Between WhatsApp greetings and headlines of horror.
As we step into the 78th year of our independence, thousands of Indians like you and me are stuck in a dilemma. Should our chests be puffed with pride today, or our eyes downcast with shame? Our WhatsApps are flooded with “Happy Independence Day” messages. Social media, on the other hand, is ablaze with the rape and murder of a young doctor on duty. Oxymorons.
My thoughts are like vagrant street urchins today, running wayward in different directions. I am a proud Indian. Undoubtedly, in the past few decades, India has emerged as a global entity to be reckoned with. We are now the world’s fifth-largest economy, with one-third of Silicon Valley powered by our people. We own Jaguar Land Rover. We are the second-largest smartphone market and telecom industry. We became the “Pharmacy of the World” during Covid. ISRO’s Chandrayaan-3 reached the South Pole of the moon. We brought home an Oscar. We excelled in sports. The list is undeniable.
We are also the only nation that clapped from our balconies to cheer medical staff during Covid. And yet, four and a half years later, we are the same nation where a female doctor was barbarously raped and murdered while on duty. Reports speak of torture, broken limbs, bleeding eyes. Glass shards were found in them—did her rapists want to erase the reflection of their own crime?

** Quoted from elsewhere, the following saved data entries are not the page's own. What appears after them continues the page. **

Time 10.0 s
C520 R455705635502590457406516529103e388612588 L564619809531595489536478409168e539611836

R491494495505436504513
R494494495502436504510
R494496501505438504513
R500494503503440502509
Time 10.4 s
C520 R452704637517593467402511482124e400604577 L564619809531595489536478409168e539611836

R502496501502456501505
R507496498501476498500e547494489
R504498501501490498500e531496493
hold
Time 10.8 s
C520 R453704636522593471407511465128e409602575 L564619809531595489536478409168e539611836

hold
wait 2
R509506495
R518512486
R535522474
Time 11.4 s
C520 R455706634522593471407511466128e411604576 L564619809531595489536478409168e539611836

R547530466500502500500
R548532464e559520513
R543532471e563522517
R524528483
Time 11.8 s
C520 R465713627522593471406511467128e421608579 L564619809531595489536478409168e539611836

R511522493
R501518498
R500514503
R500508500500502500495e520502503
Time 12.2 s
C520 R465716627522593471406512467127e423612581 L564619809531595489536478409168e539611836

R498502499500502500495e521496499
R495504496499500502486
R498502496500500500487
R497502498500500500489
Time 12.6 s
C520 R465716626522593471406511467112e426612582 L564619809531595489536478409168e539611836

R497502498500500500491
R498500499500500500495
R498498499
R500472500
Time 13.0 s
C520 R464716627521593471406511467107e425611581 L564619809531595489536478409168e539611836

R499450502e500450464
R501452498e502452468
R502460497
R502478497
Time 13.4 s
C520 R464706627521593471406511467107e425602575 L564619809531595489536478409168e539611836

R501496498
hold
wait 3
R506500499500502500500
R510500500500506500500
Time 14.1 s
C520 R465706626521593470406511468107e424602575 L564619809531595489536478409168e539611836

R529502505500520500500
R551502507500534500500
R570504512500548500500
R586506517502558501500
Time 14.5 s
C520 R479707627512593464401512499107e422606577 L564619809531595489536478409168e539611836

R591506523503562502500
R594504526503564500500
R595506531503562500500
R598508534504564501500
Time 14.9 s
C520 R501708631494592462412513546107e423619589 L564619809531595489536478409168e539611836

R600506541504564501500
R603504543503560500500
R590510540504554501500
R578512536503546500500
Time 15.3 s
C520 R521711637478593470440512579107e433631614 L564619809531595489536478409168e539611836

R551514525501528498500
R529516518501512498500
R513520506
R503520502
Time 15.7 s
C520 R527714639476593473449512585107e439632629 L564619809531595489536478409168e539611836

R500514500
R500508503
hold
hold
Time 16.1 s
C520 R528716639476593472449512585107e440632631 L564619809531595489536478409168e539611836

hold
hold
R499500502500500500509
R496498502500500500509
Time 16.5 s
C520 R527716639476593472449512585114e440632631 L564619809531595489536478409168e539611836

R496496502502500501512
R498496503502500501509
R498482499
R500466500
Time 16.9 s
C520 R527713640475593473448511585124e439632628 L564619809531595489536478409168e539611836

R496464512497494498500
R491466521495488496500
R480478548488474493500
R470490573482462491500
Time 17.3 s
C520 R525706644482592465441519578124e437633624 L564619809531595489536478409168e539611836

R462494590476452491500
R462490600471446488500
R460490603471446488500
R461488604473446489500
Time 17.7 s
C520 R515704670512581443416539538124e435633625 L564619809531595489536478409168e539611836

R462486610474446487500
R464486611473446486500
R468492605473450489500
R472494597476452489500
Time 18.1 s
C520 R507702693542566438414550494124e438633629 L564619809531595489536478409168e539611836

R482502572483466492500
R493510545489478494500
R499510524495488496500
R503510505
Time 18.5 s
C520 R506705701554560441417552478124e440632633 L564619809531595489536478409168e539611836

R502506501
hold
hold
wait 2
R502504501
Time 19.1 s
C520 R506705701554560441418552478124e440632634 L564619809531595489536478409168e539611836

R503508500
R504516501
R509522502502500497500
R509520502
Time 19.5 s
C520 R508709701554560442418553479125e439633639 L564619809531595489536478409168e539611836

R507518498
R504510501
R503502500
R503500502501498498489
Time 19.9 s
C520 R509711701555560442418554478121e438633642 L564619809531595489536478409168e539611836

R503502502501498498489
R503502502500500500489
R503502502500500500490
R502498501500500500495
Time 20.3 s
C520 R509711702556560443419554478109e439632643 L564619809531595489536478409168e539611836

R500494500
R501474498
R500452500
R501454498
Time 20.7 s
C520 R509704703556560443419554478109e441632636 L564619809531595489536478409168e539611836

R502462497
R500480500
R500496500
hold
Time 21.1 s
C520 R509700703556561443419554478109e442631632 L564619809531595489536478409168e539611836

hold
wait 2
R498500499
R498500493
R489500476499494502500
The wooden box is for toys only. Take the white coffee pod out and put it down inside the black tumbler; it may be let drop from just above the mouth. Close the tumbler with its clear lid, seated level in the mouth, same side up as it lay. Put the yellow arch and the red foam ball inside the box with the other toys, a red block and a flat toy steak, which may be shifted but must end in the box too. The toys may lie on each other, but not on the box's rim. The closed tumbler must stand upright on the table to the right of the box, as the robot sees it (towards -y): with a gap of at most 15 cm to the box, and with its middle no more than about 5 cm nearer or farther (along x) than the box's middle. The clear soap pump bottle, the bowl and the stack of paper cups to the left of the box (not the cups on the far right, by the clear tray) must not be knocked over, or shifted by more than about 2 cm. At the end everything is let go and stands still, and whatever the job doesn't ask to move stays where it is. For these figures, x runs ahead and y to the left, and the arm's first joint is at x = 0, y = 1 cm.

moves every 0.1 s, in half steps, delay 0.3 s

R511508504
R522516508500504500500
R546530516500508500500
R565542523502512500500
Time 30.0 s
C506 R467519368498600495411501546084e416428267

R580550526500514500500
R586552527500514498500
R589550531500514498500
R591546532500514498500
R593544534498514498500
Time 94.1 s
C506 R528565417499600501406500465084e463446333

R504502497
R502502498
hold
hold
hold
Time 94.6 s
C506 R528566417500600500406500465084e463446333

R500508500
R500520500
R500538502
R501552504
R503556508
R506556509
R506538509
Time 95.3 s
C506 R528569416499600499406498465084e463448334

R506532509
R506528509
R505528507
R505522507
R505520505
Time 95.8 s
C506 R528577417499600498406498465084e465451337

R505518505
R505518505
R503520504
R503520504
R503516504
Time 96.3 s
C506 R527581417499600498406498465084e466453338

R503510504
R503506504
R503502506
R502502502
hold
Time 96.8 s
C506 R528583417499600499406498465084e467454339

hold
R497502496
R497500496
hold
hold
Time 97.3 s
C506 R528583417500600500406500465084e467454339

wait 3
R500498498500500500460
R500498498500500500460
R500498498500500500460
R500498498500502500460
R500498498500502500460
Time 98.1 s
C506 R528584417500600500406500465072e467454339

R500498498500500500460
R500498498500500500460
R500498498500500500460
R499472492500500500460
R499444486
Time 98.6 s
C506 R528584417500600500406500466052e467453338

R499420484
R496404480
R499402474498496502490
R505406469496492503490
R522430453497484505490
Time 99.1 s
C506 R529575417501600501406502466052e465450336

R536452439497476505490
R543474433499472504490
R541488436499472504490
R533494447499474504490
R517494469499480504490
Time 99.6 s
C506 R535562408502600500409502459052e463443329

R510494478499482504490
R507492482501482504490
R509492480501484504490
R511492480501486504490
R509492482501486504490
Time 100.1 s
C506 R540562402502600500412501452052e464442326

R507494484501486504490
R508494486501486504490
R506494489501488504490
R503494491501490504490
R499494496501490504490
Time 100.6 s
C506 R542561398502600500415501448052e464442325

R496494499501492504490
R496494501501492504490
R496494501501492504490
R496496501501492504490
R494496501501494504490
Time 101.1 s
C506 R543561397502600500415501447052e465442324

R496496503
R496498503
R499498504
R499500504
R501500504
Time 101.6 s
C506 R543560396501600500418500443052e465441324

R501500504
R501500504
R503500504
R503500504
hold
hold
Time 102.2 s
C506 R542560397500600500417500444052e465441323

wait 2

She is not the only one. There was Nirbhaya. The sisters in Baduan. Laxmi drenched in acid. Anjali dragged for kilometres. The Kathua child. The Hyderabad vet. The list is endless. What has changed since the past? Since “development”? What is the difference between the atrocities of Partition in 1947, the crimes against Sikhs in 1984, and now? Then it was women who paid the price. Now, it is still women who pay. Our bodies remain the battlefield on which the nation rehearses its violence.
So tell me—should we feel happy this Independence Day? Should these filthy hands even be allowed to hoist our national flag? We call this country “Bharat Mata,” and this is how we treat our women. Doesn’t that say everything about our values?
Independence cannot only be about pride. If freedom must mean anything, it must begin with the safety of our women. Until then, “Happy Independence Day” will always taste of blood.
Note: This piece was written on August 15, 2024, during the 78th Independence Day celebrations.